The continent does not provide its people an equal opportunity to strive for success. So as a result of this, many of its people especially the youths are prepared to subject themselves to the risks associated with illegal migration.

If you have every being to a visa interview at a western embassy, you would not fail to notice the mixed emotions that accompany the granting or denial of visa requests.

Those who are granted the visa are so elated that it is like they have received a free pass to heaven, while on the other hand the people who are refused are as dejected as if they have been dealt a terrible life ending body blow.

I live in Africa and must stress that I do not believe that migration to the west is the solution of the continent’s myriad of problem, but equally I do not fault those that risk their lives to board rickety boats just to make it to the west. I guess it is our different value system.

I have been to Europe and the United States several times, but not once have I considered the option of becoming an illegal alien in any of these places, despite the urgings of friends and family simply because I think I am of more use staying in my native Liberia then residing in Europe or the United States.

But not-with-stand this view of mine, I am appalled by extend of the squalor that I encounter everyday in my own country.

People are forced to live in the most despicable unpleasantness, while those who are the leaders live in a kind of opulence that is unimaginable.

Some, in fact most of the people can barely afford a single meal a day. People live and children grow up in conditions that even animals in the developed world would not be allowed to live in.

Can anyone look at these extremely bad conditions an conclude that a little child is best left exposed to them, then live in a better condition in another country even if it means that the child would be assimilated into another culture? I guess not!

Lamii Kpargoi


26 Responses to “Of course Africans would like to leave Africa…”


  1. April 7, 2009 at 17:51

    Hi Lamii, i totally disagree with you. People like you the West the impression that Africans cannot fend for themselves and that they eat out of the refuse dumps. This is not true, Africa may have the highest incidence of wars, but there are still stable countries here where people are making a decent

  2. 2 Assiya
    April 7, 2009 at 17:52

    Man, I want to live Africa and I belong to the continents upper middle class. Imagine such a child.

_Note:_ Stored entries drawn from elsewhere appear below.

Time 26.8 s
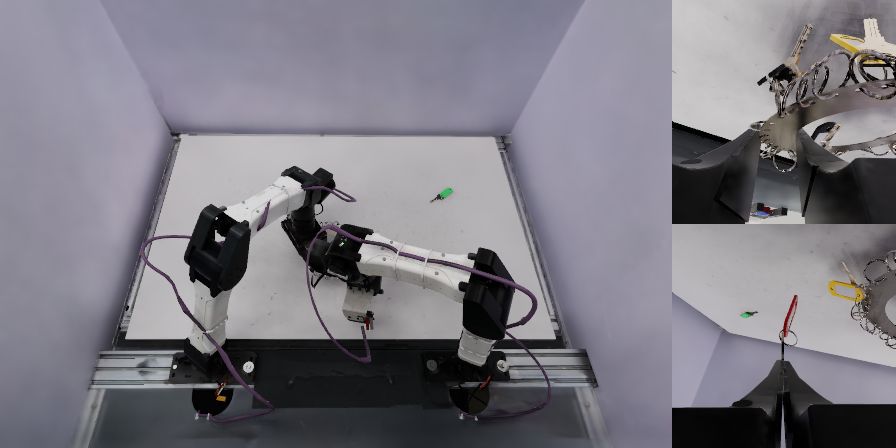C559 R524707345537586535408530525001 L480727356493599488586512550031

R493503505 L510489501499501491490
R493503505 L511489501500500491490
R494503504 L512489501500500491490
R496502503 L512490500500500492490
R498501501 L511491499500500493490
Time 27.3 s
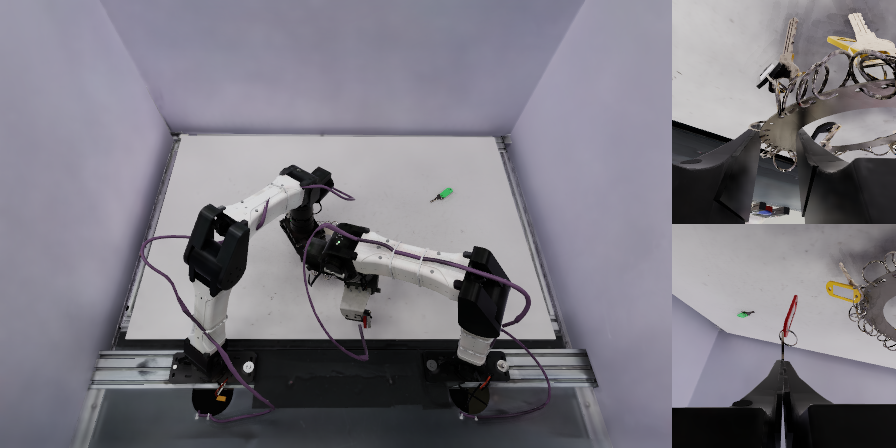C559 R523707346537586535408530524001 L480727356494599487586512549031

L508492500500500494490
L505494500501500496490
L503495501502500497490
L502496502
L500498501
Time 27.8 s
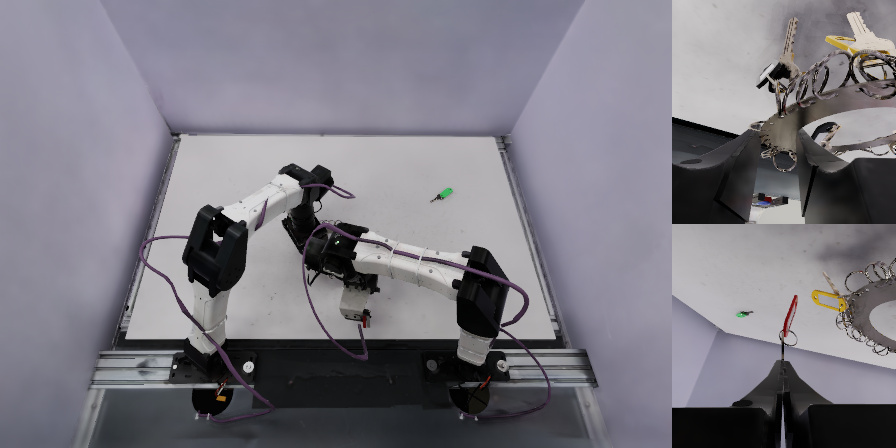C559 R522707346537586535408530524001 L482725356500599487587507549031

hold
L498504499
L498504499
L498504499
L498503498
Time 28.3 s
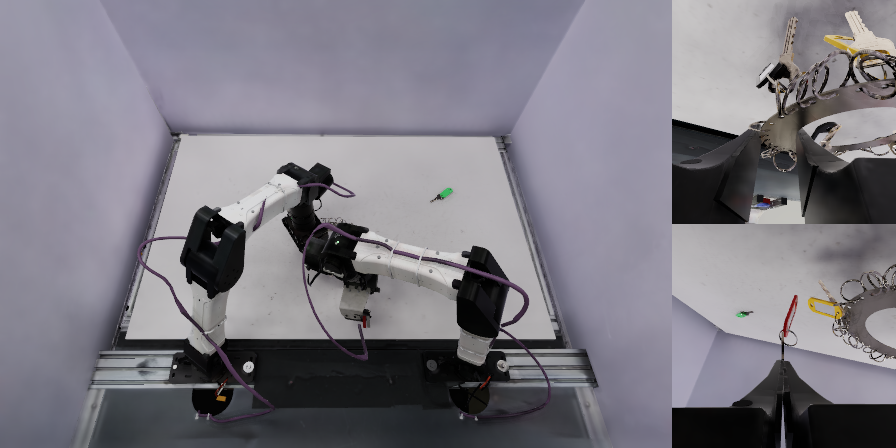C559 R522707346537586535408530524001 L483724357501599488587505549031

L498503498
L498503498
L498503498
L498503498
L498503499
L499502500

  3. April 7, 2009 at 19:02

    I am equally from Liberia, but I do not accept the idea that denying a child the right to be integrated into another culture is the right thing to do in the name of preserving the original culture even if it means risking the future of that child. I agree that everyone one should try and preserve their own culture, but how do we go about it? A culture can only be preserved if it is modified or enrich over time and become marketable

    Let me just narrate a little portion of my experiences here. I was never adopted, but I left my country as a child and now live and study in Japan. I have not forgotten any of the local languages I spoke before leaving Liberia as the result of the civil war. In fact, I have added 2 international languages (French and Japanese) respectively to the English Language I do speak. Further more, I am now learn the economy culture of the Japanese and will use this culture to contribute to rebuilding of Liberia, Africa and the rest of the world.

    So the bottom line on this issue is, if there are legal means through which people can adopt and help other children to become self-reliant, please, for God sake, allow them. Those who are standing in the way of these children in the name of preserving “so called culture” will never give a penny in assisting to these poor children for get food and education. Besides, in this 21st century, the new system of globalization will continue to modify those ‘so called culture’ you are talking about and this is the only way these cultures will be preserved.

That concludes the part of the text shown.